Quizás el que haya que decir esto sea buena señal, porque significa que ya hemos empezado a olvidar lo peor.
Durante décadas, la banda terrorista ETA asesinó, secuestró y robó, bajo la pretendida justificación de luchar en favor de una independencia política frente a la ocupación de Euskadi por parte de un estado español invasor.
Fueron décadas de miedo y gritos, de sangre y lágrimas, de muertos y silencio.
Sin olvidar, naturalmente, todas las veces que el estado demostró ser un traidor a su propia legalidad, convirtiéndose en algo aún peor que lo que decía combatir; organizando, apoyando y justificando la "guerra sucia", los secuestros, las torturas, los asesinatos, los malos tratos, la impunidad y el resto de crímenes contra la democracia y sus propios ciudadanos. Porque olvidarlo sería cínico.
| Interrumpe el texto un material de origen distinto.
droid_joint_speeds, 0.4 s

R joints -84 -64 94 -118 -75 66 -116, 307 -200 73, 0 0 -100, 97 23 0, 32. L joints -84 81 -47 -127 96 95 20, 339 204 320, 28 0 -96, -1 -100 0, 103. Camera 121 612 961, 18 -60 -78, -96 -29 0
Durante esas décadas, una inmensa mayoría de la población soñaba con el día en que los terroristas abandonaran las armas y abrazaran las vías democráticas. Un día en que no hubiera miedo, sangre ni muertos; sino esperanza, urnas y candidatos.
Hasta que, por fin, hace doce años, ETA anunció el "cese definitivo de su actividad armada".
Así que, si hoy en día se presentan en una lista electoral "44 condenados por su relación con ETA", eso no es un motivo para lamentarse; es un motivo de celebración, porque significa que lo conseguimos.
Como país, nación, o cultura, como conjunto de naciones, o vecinos, o como lo que sea que queramos o decidamos definirnos colectivamente.
O, simplemente, como fracción de la humanidad. Lo conseguimos.
Conseguimos dejar atrás gritos, lágrimas y silencio; para dar la bienvenida a mítines, votos y debates.
Porque esto, precisamente esto, era lo que deseábamos.